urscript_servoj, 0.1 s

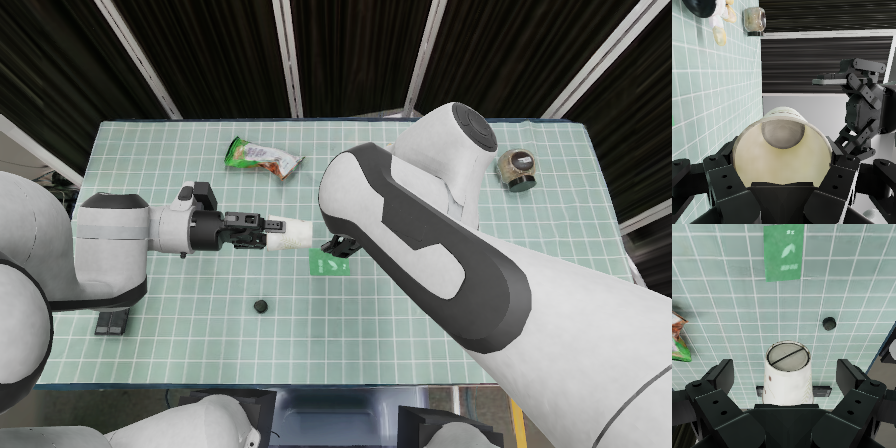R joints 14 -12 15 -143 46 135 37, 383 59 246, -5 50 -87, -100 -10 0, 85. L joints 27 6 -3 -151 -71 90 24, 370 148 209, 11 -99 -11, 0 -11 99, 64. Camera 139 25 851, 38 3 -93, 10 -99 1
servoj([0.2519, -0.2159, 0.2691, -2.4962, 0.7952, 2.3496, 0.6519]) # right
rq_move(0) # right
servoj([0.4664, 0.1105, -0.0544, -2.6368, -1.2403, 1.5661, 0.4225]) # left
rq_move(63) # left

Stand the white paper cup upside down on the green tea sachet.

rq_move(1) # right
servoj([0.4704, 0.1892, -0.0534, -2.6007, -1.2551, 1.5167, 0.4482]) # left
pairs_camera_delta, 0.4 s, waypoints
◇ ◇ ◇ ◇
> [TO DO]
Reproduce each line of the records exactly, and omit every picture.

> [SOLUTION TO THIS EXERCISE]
urscript_servoj, 0.1 s

R joints 14 -12 15 -143 46 135 37, 383 59 246, -5 50 -87, -100 -10 0, 85. L joints 27 6 -3 -151 -71 90 24, 370 148 209, 11 -99 -11, 0 -11 99, 64. Camera 139 25 851, 38 3 -93, 10 -99 1
servoj([0.2519, -0.2159, 0.2691, -2.4962, 0.7952, 2.3496, 0.6519]) # right
rq_move(0) # right
servoj([0.4664, 0.1105, -0.0544, -2.6368, -1.2403, 1.5661, 0.4225]) # left
rq_move(63) # left

Stand the white paper cup upside down on the green tea sachet.

rq_move(1) # right
servoj([0.4704, 0.1892, -0.0534, -2.6007, -1.2551, 1.5167, 0.4482]) # left
pairs_camera_delta, 0.4 s, waypoints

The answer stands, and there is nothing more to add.